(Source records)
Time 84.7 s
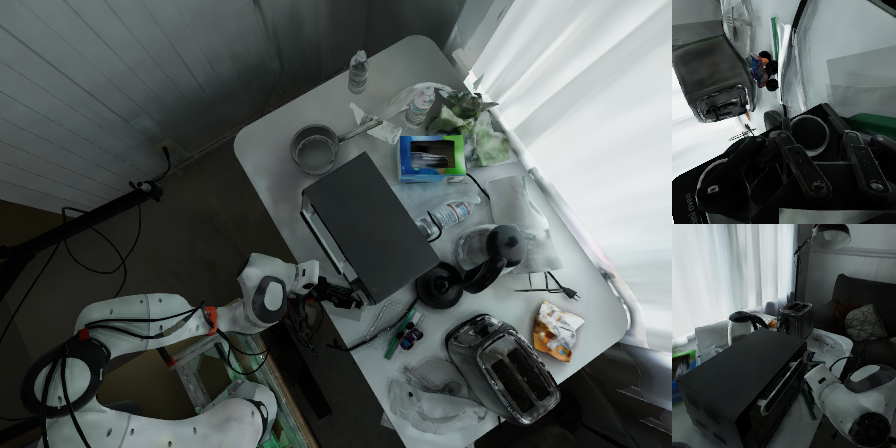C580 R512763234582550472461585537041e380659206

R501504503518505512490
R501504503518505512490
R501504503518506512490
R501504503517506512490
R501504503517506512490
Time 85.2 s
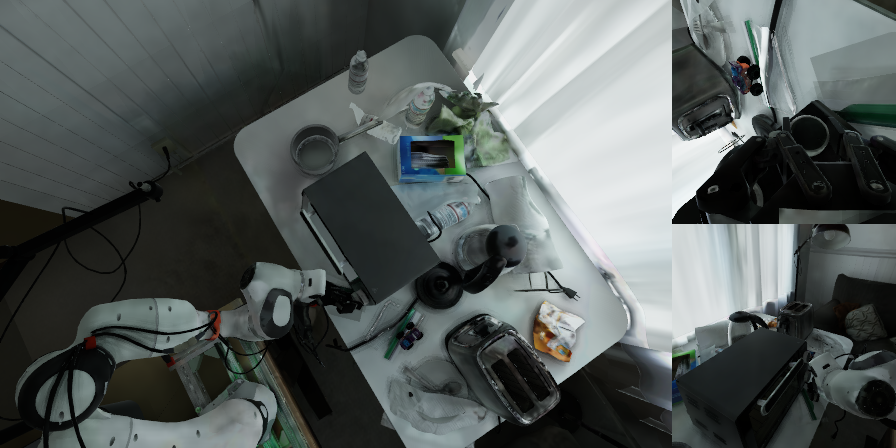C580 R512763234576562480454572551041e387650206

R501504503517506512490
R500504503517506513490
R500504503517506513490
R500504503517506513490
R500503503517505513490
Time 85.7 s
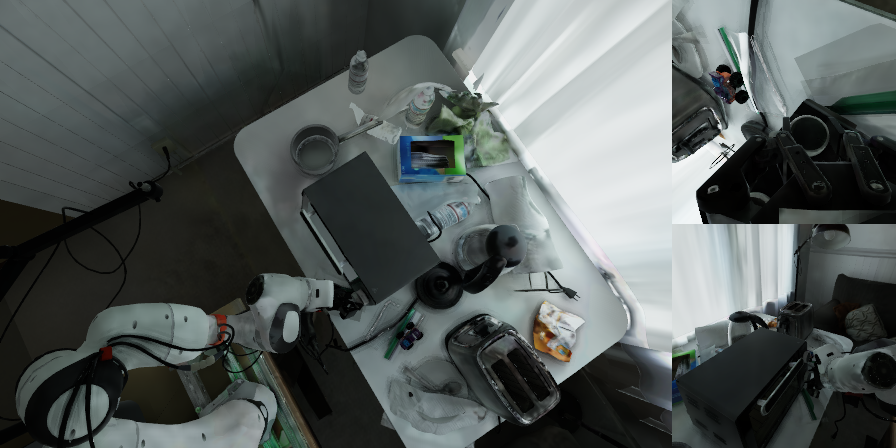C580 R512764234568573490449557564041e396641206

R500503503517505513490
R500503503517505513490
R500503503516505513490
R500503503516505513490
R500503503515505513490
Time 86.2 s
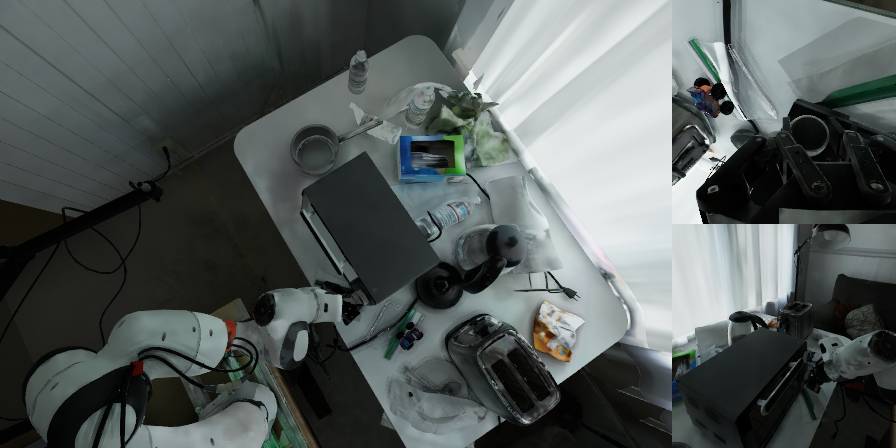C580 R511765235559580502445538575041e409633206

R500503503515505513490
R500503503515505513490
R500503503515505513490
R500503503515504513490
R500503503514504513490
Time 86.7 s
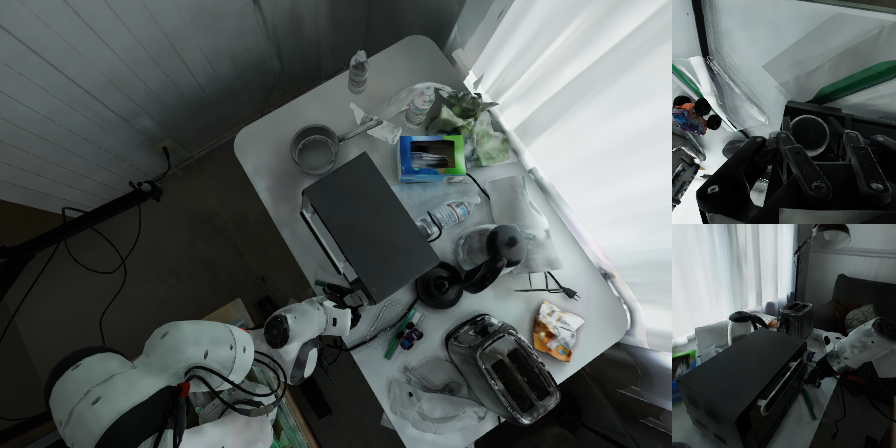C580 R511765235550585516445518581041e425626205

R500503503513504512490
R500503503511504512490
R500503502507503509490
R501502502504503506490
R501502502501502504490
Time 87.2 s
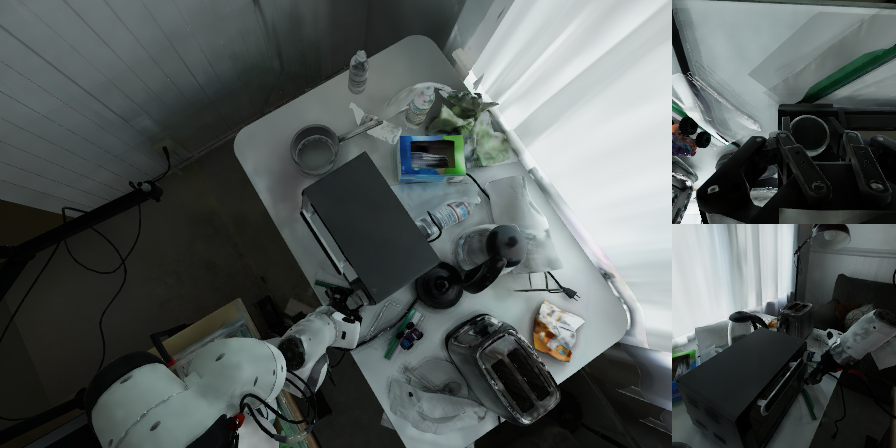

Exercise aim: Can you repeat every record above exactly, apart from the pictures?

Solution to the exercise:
Time 84.7 s
C580 R512763234582550472461585537041e380659206

R501504503518505512490
R501504503518505512490
R501504503518506512490
R501504503517506512490
R501504503517506512490
Time 85.2 s
C580 R512763234576562480454572551041e387650206

R501504503517506512490
R500504503517506513490
R500504503517506513490
R500504503517506513490
R500503503517505513490
Time 85.7 s
C580 R512764234568573490449557564041e396641206

R500503503517505513490
R500503503517505513490
R500503503516505513490
R500503503516505513490
R500503503515505513490
Time 86.2 s
C580 R511765235559580502445538575041e409633206

R500503503515505513490
R500503503515505513490
R500503503515505513490
R500503503515504513490
R500503503514504513490
Time 86.7 s
C580 R511765235550585516445518581041e425626205

R500503503513504512490
R500503503511504512490
R500503502507503509490
R501502502504503506490
R501502502501502504490
Time 87.2 s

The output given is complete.